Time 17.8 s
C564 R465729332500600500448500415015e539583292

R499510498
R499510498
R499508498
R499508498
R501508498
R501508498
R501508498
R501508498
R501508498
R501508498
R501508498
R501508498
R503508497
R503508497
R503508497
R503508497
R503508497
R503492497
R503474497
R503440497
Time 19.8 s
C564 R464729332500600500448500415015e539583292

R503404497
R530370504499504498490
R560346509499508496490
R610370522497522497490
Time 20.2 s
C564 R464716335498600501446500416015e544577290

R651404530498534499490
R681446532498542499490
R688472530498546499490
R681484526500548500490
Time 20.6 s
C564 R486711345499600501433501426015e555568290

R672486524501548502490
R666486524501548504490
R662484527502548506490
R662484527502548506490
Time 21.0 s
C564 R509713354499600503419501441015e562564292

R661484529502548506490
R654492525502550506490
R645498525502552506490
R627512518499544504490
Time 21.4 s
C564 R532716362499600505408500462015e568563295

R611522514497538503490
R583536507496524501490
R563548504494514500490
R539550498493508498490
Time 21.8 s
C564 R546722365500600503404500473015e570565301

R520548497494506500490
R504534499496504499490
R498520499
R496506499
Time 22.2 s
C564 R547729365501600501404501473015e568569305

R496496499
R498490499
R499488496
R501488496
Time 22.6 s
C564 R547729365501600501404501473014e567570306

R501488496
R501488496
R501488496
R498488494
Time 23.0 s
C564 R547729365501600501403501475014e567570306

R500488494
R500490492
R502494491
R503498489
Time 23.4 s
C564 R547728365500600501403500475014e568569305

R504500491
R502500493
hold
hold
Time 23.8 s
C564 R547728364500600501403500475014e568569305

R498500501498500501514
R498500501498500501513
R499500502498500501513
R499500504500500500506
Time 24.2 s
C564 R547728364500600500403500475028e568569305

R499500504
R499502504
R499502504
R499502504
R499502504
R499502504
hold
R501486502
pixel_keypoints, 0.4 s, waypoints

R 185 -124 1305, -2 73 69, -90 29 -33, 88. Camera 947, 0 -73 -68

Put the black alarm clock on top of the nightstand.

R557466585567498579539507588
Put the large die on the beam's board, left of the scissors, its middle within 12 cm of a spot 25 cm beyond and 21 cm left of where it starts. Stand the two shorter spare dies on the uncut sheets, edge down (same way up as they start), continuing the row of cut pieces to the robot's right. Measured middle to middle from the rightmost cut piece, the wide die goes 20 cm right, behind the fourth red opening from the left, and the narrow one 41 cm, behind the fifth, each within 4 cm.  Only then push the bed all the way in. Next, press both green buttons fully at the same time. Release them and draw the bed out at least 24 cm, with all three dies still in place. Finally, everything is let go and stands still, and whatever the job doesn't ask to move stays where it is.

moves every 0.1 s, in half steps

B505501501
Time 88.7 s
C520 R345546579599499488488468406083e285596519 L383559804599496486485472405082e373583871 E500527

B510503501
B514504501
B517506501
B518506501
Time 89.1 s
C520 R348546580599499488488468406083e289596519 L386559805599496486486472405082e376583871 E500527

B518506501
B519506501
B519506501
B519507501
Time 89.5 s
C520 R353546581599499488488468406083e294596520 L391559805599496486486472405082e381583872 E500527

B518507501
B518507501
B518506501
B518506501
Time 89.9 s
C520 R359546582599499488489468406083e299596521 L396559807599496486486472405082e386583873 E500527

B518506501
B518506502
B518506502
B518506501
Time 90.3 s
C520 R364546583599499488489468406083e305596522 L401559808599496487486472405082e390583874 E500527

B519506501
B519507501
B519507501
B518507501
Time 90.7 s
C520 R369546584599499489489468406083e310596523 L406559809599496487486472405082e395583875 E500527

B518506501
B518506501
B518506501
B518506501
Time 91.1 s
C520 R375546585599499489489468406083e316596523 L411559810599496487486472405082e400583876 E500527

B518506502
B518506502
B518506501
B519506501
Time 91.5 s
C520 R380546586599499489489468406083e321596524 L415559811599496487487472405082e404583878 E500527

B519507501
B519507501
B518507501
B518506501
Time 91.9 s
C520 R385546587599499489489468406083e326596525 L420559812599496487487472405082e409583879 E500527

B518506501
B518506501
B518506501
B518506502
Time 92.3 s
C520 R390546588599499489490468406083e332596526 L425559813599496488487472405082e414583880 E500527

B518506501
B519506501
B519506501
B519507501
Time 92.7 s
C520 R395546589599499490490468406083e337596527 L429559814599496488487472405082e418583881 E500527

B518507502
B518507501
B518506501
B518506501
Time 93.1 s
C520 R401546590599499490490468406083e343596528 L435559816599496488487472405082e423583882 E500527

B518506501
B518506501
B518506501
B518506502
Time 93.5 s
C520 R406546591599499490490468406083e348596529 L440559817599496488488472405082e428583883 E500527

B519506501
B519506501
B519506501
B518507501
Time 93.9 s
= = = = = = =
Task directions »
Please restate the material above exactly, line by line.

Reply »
Time 17.8 s
C564 R465729332500600500448500415015e539583292

R499510498
R499510498
R499508498
R499508498
R501508498
R501508498
R501508498
R501508498
R501508498
R501508498
R501508498
R501508498
R503508497
R503508497
R503508497
R503508497
R503508497
R503492497
R503474497
R503440497
Time 19.8 s
C564 R464729332500600500448500415015e539583292

R503404497
R530370504499504498490
R560346509499508496490
R610370522497522497490
Time 20.2 s
C564 R464716335498600501446500416015e544577290

R651404530498534499490
R681446532498542499490
R688472530498546499490
R681484526500548500490
Time 20.6 s
C564 R486711345499600501433501426015e555568290

R672486524501548502490
R666486524501548504490
R662484527502548506490
R662484527502548506490
Time 21.0 s
C564 R509713354499600503419501441015e562564292

R661484529502548506490
R654492525502550506490
R645498525502552506490
R627512518499544504490
Time 21.4 s
C564 R532716362499600505408500462015e568563295

R611522514497538503490
R583536507496524501490
R563548504494514500490
R539550498493508498490
Time 21.8 s
C564 R546722365500600503404500473015e570565301

R520548497494506500490
R504534499496504499490
R498520499
R496506499
Time 22.2 s
C564 R547729365501600501404501473015e568569305

R496496499
R498490499
R499488496
R501488496
Time 22.6 s
C564 R547729365501600501404501473014e567570306

R501488496
R501488496
R501488496
R498488494
Time 23.0 s
C564 R547729365501600501403501475014e567570306

R500488494
R500490492
R502494491
R503498489
Time 23.4 s
C564 R547728365500600501403500475014e568569305

R504500491
R502500493
hold
hold
Time 23.8 s
C564 R547728364500600501403500475014e568569305

R498500501498500501514
R498500501498500501513
R499500502498500501513
R499500504500500500506
Time 24.2 s
C564 R547728364500600500403500475028e568569305

R499500504
R499502504
R499502504
R499502504
R499502504
R499502504
hold
R501486502
pixel_keypoints, 0.4 s, waypoints

R 185 -124 1305, -2 73 69, -90 29 -33, 88. Camera 947, 0 -73 -68

Put the black alarm clock on top of the nightstand.

R557466585567498579539507588
Put the large die on the beam's board, left of the scissors, its middle within 12 cm of a spot 25 cm beyond and 21 cm left of where it starts. Stand the two shorter spare dies on the uncut sheets, edge down (same way up as they start), continuing the row of cut pieces to the robot's right. Measured middle to middle from the rightmost cut piece, the wide die goes 20 cm right, behind the fourth red opening from the left, and the narrow one 41 cm, behind the fifth, each within 4 cm.  Only then push the bed all the way in. Next, press both green buttons fully at the same time. Release them and draw the bed out at least 24 cm, with all three dies still in place. Finally, everything is let go and stands still, and whatever the job doesn't ask to move stays where it is.

moves every 0.1 s, in half steps

B505501501
Time 88.7 s
C520 R345546579599499488488468406083e285596519 L383559804599496486485472405082e373583871 E500527

B510503501
B514504501
B517506501
B518506501
Time 89.1 s
C520 R348546580599499488488468406083e289596519 L386559805599496486486472405082e376583871 E500527

B518506501
B519506501
B519506501
B519507501
Time 89.5 s
C520 R353546581599499488488468406083e294596520 L391559805599496486486472405082e381583872 E500527

B518507501
B518507501
B518506501
B518506501
Time 89.9 s
C520 R359546582599499488489468406083e299596521 L396559807599496486486472405082e386583873 E500527

B518506501
B518506502
B518506502
B518506501
Time 90.3 s
C520 R364546583599499488489468406083e305596522 L401559808599496487486472405082e390583874 E500527

B519506501
B519507501
B519507501
B518507501
Time 90.7 s
C520 R369546584599499489489468406083e310596523 L406559809599496487486472405082e395583875 E500527

B518506501
B518506501
B518506501
B518506501
Time 91.1 s
C520 R375546585599499489489468406083e316596523 L411559810599496487486472405082e400583876 E500527

B518506502
B518506502
B518506501
B519506501
Time 91.5 s
C520 R380546586599499489489468406083e321596524 L415559811599496487487472405082e404583878 E500527

B519507501
B519507501
B518507501
B518506501
Time 91.9 s
C520 R385546587599499489489468406083e326596525 L420559812599496487487472405082e409583879 E500527

B518506501
B518506501
B518506501
B518506502
Time 92.3 s
C520 R390546588599499489490468406083e332596526 L425559813599496488487472405082e414583880 E500527

B518506501
B519506501
B519506501
B519507501
Time 92.7 s
C520 R395546589599499490490468406083e337596527 L429559814599496488487472405082e418583881 E500527

B518507502
B518507501
B518506501
B518506501
Time 93.1 s
C520 R401546590599499490490468406083e343596528 L435559816599496488487472405082e423583882 E500527

B518506501
B518506501
B518506501
B518506502
Time 93.5 s
C520 R406546591599499490490468406083e348596529 L440559817599496488488472405082e428583883 E500527

B519506501
B519506501
B519506501
B518507501
Time 93.9 s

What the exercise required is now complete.